Testing 7 AI Models' True Performance with 2025 Beijing Exam

Select Language:

The 2025 Beijing High School Entrance Examination has concluded successfully, with over 110,000 students completing the test. This marks the first implementation of a new reform in the examination process, reducing the testing duration from three days to just two.

The most significant changes in this year’s exam are a reduction in the total score from 670 to 510 and the introduction of an open-book format for the Morality and Law section. This score adjustment implies that each point holds greater value, intensifying competition among high-scoring students. Each subject’s questions will now focus more on assessing students’ core competencies and essential skills.

For example, in mathematics, the proportion of simpler questions has been reduced, and the difficulty and innovation of question types have increased. The Chinese language section emphasizes students’ foundational language skills and comprehension, encouraging them to think critically about how to use language effectively in problem-solving scenarios.

Feedback from students assessing the difficulty of the exam can be summed up in three words: “It was tough.”

Take this year’s Chinese essay prompt, for instance. Students had to choose between two topics: one focused on health and science—”Living a Healthier Life”—and the other on scientific literacy and practical life—”A Science Class.” While the topics may seem straightforward, crafting a standout essay proved challenging, with some students commenting, “I understand the topic, but writing about it was too difficult!”
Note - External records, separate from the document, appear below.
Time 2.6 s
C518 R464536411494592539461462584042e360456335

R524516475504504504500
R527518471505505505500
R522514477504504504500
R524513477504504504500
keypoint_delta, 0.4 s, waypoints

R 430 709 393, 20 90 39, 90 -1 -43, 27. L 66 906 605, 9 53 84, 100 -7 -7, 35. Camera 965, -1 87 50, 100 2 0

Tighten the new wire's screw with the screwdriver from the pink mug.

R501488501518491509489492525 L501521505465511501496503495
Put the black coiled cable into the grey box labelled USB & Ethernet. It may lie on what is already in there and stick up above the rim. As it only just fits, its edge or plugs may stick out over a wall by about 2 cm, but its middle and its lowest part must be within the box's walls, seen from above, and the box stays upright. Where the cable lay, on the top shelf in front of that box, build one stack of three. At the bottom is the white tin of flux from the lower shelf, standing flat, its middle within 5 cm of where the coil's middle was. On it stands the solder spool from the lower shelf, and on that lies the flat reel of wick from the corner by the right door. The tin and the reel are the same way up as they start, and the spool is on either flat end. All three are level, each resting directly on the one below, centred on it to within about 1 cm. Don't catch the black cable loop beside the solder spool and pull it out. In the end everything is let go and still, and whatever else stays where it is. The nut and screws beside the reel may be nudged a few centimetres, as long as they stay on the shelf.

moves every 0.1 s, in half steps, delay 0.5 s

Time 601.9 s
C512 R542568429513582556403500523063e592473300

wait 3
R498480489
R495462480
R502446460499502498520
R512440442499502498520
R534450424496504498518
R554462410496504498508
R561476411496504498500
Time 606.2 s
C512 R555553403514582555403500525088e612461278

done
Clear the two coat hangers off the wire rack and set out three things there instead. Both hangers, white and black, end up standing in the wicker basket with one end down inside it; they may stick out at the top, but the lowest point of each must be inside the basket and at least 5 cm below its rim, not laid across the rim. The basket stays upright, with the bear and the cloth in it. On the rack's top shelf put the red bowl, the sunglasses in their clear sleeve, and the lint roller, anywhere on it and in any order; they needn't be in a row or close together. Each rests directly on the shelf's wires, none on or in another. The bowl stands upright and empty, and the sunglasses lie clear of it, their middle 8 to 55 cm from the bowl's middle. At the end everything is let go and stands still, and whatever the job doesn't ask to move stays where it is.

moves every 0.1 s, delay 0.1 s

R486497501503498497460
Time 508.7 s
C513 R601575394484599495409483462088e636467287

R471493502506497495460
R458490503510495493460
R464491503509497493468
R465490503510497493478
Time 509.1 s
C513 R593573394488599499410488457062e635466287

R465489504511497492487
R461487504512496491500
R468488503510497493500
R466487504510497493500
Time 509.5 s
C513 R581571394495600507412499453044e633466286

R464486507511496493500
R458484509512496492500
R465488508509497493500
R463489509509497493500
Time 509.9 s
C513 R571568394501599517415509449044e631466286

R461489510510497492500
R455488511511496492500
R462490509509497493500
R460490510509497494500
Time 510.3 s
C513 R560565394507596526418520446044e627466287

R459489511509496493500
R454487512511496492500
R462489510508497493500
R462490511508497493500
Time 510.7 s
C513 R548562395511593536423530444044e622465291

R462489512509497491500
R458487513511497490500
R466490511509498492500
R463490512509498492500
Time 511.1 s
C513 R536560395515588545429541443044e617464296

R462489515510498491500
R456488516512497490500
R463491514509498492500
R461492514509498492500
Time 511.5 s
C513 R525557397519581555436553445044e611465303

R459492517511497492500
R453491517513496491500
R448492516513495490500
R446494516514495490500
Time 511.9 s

This raises an intriguing question: if the current mainstream AI models were subject to the same entrance exam, what would their performance look like? Would they measure up to the so-called top students?

To explore this, seven prominent AI models were tested on selected subjects from the 2025 Beijing Entrance Exam, providing insight into their capabilities. The subjects included second essay prompts in both Chinese and English, along with the full mathematics exam.

The competitors in this test were DeepSeek, ByteDance’s Doubao, iFlyTek’s Spark, Tongyi Qianwen, Tencent’s Hunyuan, Wenxin Yiyuan, and GPT. These models were chosen for their widespread use and relevance.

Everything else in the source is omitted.